A group of tourists clustered in the doorway of the Victor Hugo Museum, which, Aimee noticed, the security forces ignored. All French national museums contained state-of-the-art computers, hooked on-line with government and educational ministries. This would be perfect—that is, if she could play tourist and sneak in the door.

She slipped among a trio of elderly ladies, greeting them like old acquaintances. She smiled and immediately began chitchat about the weather.

"Of course, being from Rouen," Aimee said, "I savor these ancient parts of the Marais."

"But the Cathedral of Rouen," one of the trio exclaimed, "is such a gem! A perfect example of the best in medieval architecture! How could one compare this Bourbon king's imitation to that!" The old woman spoke passionately. She pointed at the seventeenth-century colonnades above them. Aimee knew little about architecture and nothing of Rouen. She wished she'd kept her mouth shut.

"Are you just joining the architectural tour then, dear?" an almost hunchbacked old woman asked. "You've missed significant parts of the Marais, the
hôtel particuliers
on rue de Sevigne especially."

"I'll catch them next time," Aimee said.

She edged closer to the old lady, who smelled of musty violets. Two policemen walked by and she pressed herself against the rose-colored bricks of the building.

They filed into the foyer and she realized she was the youngest member of this group. The tour leader, a round-faced young man with circular tortoiseshell glasses, spread his arms as if enjoining the spirit of Victor Hugo himself to guide them, and began in a sonorous, droning voice.

"From 1832 to 1848 perhaps the greatest of all men of letters lived on the second floor of this building." He nodded officiously to several older men leaning on walkers. "Those unable to navigate the stairs may follow our journey through the museum on our computer access."

Despite her predicament, she almost laughed out loud as she saw the look of amusement the old men gave their guide. Most eighty-year-olds ignored computers and these didn't seem any different.

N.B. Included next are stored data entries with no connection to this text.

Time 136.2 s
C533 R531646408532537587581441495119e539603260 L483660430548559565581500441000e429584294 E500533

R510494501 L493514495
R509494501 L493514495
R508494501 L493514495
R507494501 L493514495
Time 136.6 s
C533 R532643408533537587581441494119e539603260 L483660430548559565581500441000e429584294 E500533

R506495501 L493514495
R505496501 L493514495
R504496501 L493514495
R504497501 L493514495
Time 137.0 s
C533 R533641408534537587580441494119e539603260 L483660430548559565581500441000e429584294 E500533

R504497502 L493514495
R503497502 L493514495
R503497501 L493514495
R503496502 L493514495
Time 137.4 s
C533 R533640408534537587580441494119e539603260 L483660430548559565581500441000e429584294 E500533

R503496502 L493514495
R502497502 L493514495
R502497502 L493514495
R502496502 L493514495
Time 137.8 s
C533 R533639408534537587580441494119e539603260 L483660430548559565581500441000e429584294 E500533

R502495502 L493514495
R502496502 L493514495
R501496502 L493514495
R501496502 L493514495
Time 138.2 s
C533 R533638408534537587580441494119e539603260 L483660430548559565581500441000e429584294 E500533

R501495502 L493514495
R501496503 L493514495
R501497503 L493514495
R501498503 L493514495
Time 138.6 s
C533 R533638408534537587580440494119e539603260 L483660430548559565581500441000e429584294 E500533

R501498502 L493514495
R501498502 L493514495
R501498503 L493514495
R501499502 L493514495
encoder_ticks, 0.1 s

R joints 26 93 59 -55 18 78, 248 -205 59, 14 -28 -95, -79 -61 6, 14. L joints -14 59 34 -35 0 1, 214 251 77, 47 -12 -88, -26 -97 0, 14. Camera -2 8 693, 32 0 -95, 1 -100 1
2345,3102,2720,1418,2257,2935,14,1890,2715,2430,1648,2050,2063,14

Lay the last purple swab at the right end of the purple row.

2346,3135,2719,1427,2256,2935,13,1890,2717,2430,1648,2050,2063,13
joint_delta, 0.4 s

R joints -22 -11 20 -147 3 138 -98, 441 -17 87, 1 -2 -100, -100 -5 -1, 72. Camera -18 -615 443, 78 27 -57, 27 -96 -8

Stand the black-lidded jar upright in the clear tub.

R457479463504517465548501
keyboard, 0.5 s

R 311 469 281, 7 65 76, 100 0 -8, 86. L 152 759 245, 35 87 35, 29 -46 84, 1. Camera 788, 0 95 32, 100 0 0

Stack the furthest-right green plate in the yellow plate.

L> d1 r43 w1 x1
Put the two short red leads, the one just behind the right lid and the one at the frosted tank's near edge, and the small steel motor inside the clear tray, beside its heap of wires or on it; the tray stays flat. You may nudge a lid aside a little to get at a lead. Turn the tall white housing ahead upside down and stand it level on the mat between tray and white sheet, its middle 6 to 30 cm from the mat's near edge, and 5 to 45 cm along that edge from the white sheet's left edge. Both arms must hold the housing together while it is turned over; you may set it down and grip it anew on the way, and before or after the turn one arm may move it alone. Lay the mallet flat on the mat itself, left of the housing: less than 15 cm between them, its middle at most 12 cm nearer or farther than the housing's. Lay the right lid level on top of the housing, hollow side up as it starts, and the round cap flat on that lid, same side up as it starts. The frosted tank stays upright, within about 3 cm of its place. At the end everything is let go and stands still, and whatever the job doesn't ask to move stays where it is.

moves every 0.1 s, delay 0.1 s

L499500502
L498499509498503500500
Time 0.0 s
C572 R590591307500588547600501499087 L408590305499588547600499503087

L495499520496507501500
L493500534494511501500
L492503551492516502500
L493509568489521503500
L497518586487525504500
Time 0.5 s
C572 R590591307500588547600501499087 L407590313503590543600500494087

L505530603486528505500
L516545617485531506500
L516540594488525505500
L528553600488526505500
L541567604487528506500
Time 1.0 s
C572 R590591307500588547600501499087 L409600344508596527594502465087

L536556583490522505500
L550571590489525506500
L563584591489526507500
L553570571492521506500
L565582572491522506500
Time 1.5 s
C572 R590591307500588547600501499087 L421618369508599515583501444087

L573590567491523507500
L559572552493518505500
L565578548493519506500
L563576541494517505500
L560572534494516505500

The museum, laid out as it had been in his time, showed the daily life of Victor Hugo. Hugo's bedroom, taken up with a canopied bed, overlooked Place des Vosges through leaded bubbled glass. Worn dark wood paneling covered the walls. A showcase held various colored locks of his hair tied with ribbon, labeled and dated. In the study was his
escritoire
and a sheet of half-written yellowed foolscap with a quill pen in a crystal inkwell beside it. Almost as if Hugo had paused to take a pee, which she herself desperately needed to do. Aimee stared longingly at a porcelain eighteenth-century bidet with exquisite floral rosettes. Lining the dining-room walls were portraits of his wife, mistresses, and other prominent writers of his day. The room captured his essence, dark and narcissistic. The only touch that could be called socialist was the heavy peasant glassware on a mahogany sideboard.